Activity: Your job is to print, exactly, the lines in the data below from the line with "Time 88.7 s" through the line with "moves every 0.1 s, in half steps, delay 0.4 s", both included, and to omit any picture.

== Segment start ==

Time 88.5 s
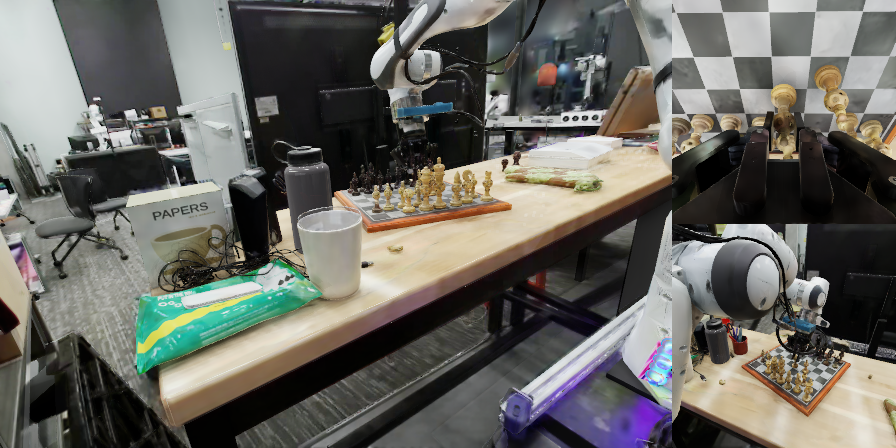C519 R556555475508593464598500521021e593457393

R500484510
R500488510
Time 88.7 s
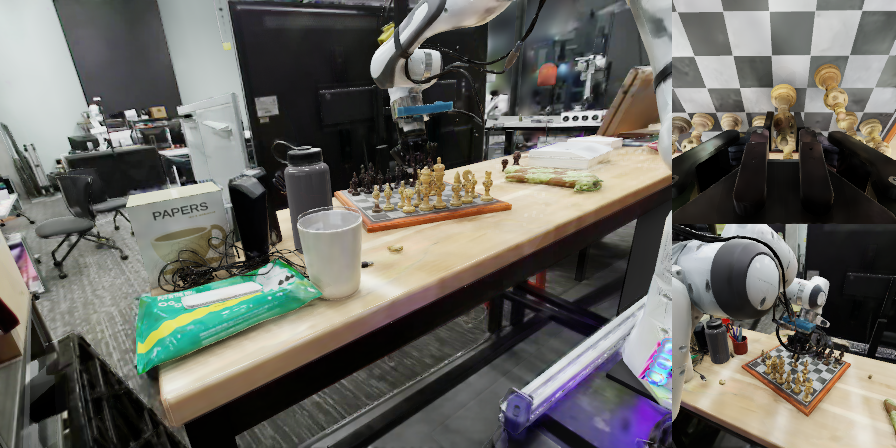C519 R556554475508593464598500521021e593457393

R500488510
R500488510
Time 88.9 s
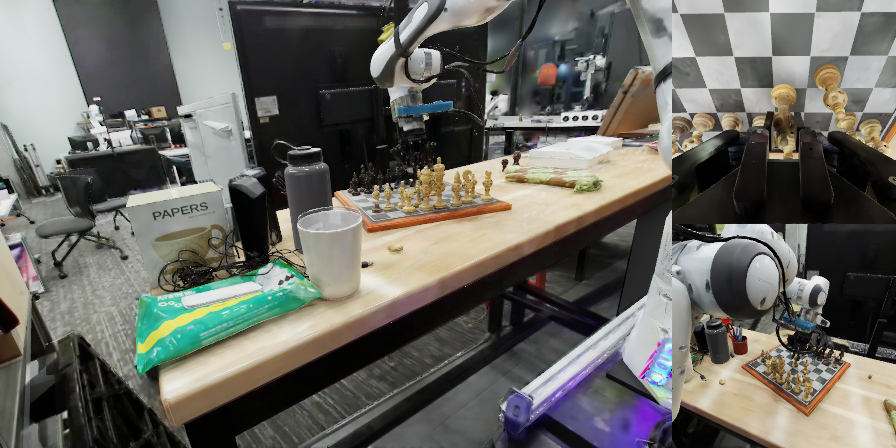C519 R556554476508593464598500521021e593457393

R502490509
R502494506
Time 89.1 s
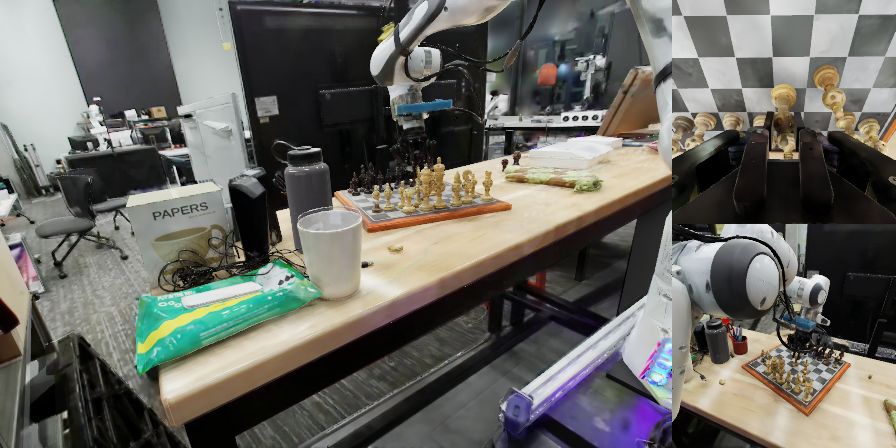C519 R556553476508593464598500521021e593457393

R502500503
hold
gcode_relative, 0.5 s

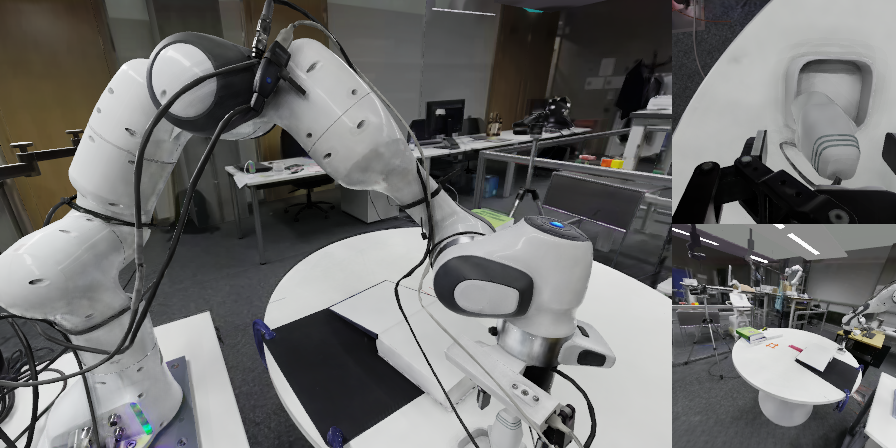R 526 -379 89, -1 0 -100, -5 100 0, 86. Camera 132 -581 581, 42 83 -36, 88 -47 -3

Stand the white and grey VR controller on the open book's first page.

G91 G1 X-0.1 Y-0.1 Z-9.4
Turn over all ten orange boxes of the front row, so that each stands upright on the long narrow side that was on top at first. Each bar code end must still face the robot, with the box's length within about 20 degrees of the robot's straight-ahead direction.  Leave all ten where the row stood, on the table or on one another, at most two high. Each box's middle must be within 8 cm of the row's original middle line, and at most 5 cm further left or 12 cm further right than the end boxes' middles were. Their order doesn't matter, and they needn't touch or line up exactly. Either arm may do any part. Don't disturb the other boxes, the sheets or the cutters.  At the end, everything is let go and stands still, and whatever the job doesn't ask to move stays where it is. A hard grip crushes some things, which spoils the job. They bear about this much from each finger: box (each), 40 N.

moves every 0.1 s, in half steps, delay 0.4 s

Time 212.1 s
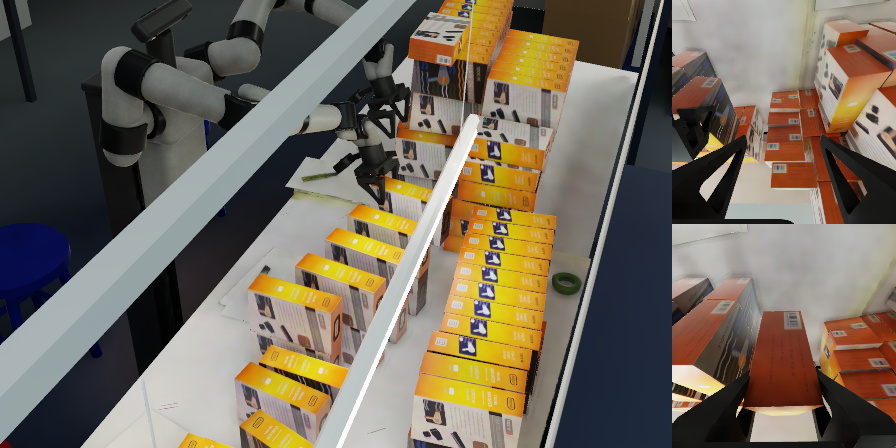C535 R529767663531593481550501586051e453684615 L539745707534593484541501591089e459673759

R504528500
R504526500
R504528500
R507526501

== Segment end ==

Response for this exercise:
Time 88.7 s
C519 R556554475508593464598500521021e593457393

R500488510
R500488510
Time 88.9 s
C519 R556554476508593464598500521021e593457393

R502490509
R502494506
Time 89.1 s
C519 R556553476508593464598500521021e593457393

R502500503
hold
gcode_relative, 0.5 s

R 526 -379 89, -1 0 -100, -5 100 0, 86. Camera 132 -581 581, 42 83 -36, 88 -47 -3

Stand the white and grey VR controller on the open book's first page.

G91 G1 X-0.1 Y-0.1 Z-9.4
Turn over all ten orange boxes of the front row, so that each stands upright on the long narrow side that was on top at first. Each bar code end must still face the robot, with the box's length within about 20 degrees of the robot's straight-ahead direction.  Leave all ten where the row stood, on the table or on one another, at most two high. Each box's middle must be within 8 cm of the row's original middle line, and at most 5 cm further left or 12 cm further right than the end boxes' middles were. Their order doesn't matter, and they needn't touch or line up exactly. Either arm may do any part. Don't disturb the other boxes, the sheets or the cutters.  At the end, everything is let go and stands still, and whatever the job doesn't ask to move stays where it is. A hard grip crushes some things, which spoils the job. They bear about this much from each finger: box (each), 40 N.

moves every 0.1 s, in half steps, delay 0.4 s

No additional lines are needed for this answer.